At step (512) the said spectrograph is curve fitted with the plurality of reference spectrograph and subsequently the thickness of the coating is determined.
At step (516) the steps 2 and 3 are repeated to identify thickness of various points over the substrate. Hence the thickness of the coating over the substrate is determined. In one of the embodiment the substrate is galvanized steel.

The optically translucent coating is thin organic coating or rust preventive oil, or chromate or similar.
A suitable arrangement is proposed for addressing this issue of destructive interference from rough surfaces. A multi-core optical fiber (601) having a central optical fiber for carrying the incident light (602) from a white light source (603). The surrounding optical fibers (604) are used for carrying the reflected light from the coating (605) to a spectrophotometer (606). The spectrophotometer is the device used for extracting the wavelength vs intensity spectra from reflected light. An optical focusing mechanism (607) in the form of a sequence of lenses is used for focusing the incident light (608) onto a very small area (609) on the test surface. This focusing ensures that the spectrum from a very small region of the coating is taken for analysis. Due to this focusing, the problem of large variation in coating thicknesses due to roughness (500nm Ra or less) is reduced to a great extent thereby giving reliable measurements.
A spectrum from thin organic coating on rough galvanized steel surface using a focal spot size of 7 μm is shown in Fig 7 (blue colored spectrogram).
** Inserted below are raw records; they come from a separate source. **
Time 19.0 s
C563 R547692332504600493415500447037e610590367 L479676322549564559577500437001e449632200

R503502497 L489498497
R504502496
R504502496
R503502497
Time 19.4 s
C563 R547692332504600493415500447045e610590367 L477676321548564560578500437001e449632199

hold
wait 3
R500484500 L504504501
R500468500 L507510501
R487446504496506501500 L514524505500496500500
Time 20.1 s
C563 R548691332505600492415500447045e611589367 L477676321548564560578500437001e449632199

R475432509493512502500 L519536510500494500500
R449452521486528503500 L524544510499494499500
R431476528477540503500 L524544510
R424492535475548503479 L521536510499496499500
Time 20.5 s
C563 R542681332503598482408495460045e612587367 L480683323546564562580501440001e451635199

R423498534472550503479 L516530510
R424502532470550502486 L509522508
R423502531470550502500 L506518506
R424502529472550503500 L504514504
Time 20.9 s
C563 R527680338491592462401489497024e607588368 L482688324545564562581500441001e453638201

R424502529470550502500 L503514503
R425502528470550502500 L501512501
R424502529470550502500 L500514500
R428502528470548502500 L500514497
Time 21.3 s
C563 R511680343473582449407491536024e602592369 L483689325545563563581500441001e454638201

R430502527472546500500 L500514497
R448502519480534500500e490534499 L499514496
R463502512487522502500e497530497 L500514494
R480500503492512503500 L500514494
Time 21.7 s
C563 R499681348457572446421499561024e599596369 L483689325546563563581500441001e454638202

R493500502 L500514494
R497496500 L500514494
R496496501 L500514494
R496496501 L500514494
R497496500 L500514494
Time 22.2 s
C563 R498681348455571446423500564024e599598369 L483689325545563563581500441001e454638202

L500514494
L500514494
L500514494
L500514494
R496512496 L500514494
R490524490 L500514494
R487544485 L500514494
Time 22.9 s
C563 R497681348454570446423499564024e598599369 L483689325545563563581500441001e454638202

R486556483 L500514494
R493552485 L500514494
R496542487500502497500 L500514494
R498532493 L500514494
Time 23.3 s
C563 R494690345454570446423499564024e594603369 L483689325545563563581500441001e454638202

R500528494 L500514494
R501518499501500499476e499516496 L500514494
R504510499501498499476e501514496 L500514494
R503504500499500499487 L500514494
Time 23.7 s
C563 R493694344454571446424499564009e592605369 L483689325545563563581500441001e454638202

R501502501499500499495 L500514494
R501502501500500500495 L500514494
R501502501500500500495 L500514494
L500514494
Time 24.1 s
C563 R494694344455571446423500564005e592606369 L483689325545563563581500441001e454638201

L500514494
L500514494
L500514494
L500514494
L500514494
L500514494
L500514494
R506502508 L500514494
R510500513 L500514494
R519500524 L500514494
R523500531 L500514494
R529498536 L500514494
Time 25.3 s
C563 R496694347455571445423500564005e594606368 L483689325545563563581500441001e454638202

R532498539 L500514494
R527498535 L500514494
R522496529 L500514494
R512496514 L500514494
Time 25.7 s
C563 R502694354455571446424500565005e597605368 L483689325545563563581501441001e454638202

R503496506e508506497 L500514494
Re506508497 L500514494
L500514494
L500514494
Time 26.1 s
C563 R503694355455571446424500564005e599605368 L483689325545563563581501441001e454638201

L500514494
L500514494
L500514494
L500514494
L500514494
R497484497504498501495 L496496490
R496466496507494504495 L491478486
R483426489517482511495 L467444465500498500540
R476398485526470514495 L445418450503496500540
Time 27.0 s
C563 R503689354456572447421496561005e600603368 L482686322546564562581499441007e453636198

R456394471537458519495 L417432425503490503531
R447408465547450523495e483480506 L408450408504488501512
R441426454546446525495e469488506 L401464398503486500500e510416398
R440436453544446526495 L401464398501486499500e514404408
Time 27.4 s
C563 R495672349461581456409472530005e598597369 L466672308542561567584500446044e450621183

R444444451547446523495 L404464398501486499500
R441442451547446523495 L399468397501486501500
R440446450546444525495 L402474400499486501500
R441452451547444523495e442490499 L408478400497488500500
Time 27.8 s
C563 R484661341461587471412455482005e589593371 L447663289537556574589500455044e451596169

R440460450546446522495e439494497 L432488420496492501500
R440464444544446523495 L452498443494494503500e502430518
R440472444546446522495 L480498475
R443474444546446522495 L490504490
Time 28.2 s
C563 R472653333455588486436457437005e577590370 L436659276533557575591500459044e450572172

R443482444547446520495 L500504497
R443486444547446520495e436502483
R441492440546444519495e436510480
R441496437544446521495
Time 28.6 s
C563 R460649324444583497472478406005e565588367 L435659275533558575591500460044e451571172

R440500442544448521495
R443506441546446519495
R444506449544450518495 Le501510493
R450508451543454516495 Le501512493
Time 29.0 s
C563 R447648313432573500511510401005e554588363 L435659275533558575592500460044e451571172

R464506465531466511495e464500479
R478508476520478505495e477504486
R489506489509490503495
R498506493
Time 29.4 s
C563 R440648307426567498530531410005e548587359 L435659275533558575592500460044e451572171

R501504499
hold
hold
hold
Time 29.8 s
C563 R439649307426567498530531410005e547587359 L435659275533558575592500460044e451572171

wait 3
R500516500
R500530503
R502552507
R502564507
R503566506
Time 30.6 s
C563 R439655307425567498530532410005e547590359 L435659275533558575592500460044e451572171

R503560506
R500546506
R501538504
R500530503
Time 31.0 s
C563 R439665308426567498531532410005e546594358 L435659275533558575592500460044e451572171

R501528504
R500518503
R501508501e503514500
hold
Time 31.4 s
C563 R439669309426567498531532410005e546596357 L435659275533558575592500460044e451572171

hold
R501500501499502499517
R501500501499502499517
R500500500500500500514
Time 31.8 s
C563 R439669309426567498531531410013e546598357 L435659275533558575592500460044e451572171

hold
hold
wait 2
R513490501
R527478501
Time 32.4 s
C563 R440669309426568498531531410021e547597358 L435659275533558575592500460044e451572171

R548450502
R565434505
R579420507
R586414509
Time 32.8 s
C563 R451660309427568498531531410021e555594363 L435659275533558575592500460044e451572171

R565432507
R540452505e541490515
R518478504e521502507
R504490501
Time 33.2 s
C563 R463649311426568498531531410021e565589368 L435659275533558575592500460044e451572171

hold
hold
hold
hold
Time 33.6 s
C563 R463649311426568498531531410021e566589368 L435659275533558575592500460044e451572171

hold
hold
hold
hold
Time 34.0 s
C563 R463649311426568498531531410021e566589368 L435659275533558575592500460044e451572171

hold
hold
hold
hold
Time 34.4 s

The method is applicable for any optically translucent coatings like rust preventive oils, chromate etc.

WE CLAIM :
1. A process for assessing thickness of thin optically translucent coating on
substrate having roughness, the process comprising steps of:
step-1 creating a plurality of reference spectrograph between
wavelength and reflectance of white light for each coating thickness
using Fresnel’s equations;
step-2 obtaining a spectrograph between wavelength and reflectance
of the translucent coating at a point over substrate by means of
spectrophotometer and optical arrangement;
step-3 curve fitting the said spectrograph with the plurality of
reference spectrograph for determining the thickness of the coating;
and
step-4 repeating the steps 2 and 3 to identify thickness of various
points over the substrate.
2. The process for assessing coating thickness of thin optically translucent coating on substrate, the substrate being galvanized steel.
3. The process for assessing coating thickness of thin optically translucent coating on substrate, the optically translucent coating being thin organic coating.
4. The process for assessing coating thickness of thin optically translucent coating on substrate, the optically translucent coating being rust preventive oil.

5. The process for assessing coating thickness of thin optically translucent coating on substrate, the surface roughness of the substrate being of the order 500nm (RA) or less.